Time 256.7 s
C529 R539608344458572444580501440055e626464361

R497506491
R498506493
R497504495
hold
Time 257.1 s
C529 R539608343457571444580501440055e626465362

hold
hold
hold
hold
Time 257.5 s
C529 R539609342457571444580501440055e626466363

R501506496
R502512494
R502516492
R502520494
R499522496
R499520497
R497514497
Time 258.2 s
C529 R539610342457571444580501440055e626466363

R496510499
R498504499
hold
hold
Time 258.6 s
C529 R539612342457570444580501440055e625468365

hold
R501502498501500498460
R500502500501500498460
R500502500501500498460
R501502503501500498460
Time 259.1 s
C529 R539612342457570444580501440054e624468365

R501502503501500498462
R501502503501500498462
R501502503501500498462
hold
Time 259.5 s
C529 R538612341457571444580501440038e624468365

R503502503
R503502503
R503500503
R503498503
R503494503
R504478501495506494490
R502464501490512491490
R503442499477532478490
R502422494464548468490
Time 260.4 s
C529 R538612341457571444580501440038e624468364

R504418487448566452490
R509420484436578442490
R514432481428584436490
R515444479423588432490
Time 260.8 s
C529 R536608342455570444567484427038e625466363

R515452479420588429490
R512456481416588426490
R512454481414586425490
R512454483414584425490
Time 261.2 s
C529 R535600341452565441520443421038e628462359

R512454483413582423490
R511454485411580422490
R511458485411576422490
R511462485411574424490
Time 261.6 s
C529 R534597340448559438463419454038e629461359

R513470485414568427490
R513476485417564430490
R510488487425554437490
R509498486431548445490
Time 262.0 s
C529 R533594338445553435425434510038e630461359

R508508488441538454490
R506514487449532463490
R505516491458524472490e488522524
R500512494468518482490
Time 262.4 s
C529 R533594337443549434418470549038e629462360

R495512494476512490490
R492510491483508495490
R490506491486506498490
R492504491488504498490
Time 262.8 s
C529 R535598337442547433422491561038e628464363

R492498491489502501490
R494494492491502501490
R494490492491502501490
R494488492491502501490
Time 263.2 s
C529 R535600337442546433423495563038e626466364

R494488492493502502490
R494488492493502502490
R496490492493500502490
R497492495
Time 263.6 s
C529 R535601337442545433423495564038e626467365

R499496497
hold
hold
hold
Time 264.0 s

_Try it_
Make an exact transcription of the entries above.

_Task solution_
Time 256.7 s
C529 R539608344458572444580501440055e626464361

R497506491
R498506493
R497504495
hold
Time 257.1 s
C529 R539608343457571444580501440055e626465362

hold
hold
hold
hold
Time 257.5 s
C529 R539609342457571444580501440055e626466363

R501506496
R502512494
R502516492
R502520494
R499522496
R499520497
R497514497
Time 258.2 s
C529 R539610342457571444580501440055e626466363

R496510499
R498504499
hold
hold
Time 258.6 s
C529 R539612342457570444580501440055e625468365

hold
R501502498501500498460
R500502500501500498460
R500502500501500498460
R501502503501500498460
Time 259.1 s
C529 R539612342457570444580501440054e624468365

R501502503501500498462
R501502503501500498462
R501502503501500498462
hold
Time 259.5 s
C529 R538612341457571444580501440038e624468365

R503502503
R503502503
R503500503
R503498503
R503494503
R504478501495506494490
R502464501490512491490
R503442499477532478490
R502422494464548468490
Time 260.4 s
C529 R538612341457571444580501440038e624468364

R504418487448566452490
R509420484436578442490
R514432481428584436490
R515444479423588432490
Time 260.8 s
C529 R536608342455570444567484427038e625466363

R515452479420588429490
R512456481416588426490
R512454481414586425490
R512454483414584425490
Time 261.2 s
C529 R535600341452565441520443421038e628462359

R512454483413582423490
R511454485411580422490
R511458485411576422490
R511462485411574424490
Time 261.6 s
C529 R534597340448559438463419454038e629461359

R513470485414568427490
R513476485417564430490
R510488487425554437490
R509498486431548445490
Time 262.0 s
C529 R533594338445553435425434510038e630461359

R508508488441538454490
R506514487449532463490
R505516491458524472490e488522524
R500512494468518482490
Time 262.4 s
C529 R533594337443549434418470549038e629462360

R495512494476512490490
R492510491483508495490
R490506491486506498490
R492504491488504498490
Time 262.8 s
C529 R535598337442547433422491561038e628464363

R492498491489502501490
R494494492491502501490
R494490492491502501490
R494488492491502501490
Time 263.2 s
C529 R535600337442546433423495563038e626466364

R494488492493502502490
R494488492493502502490
R496490492493500502490
R497492495
Time 263.6 s
C529 R535601337442545433423495564038e626467365

R499496497
hold
hold
hold
Time 264.0 s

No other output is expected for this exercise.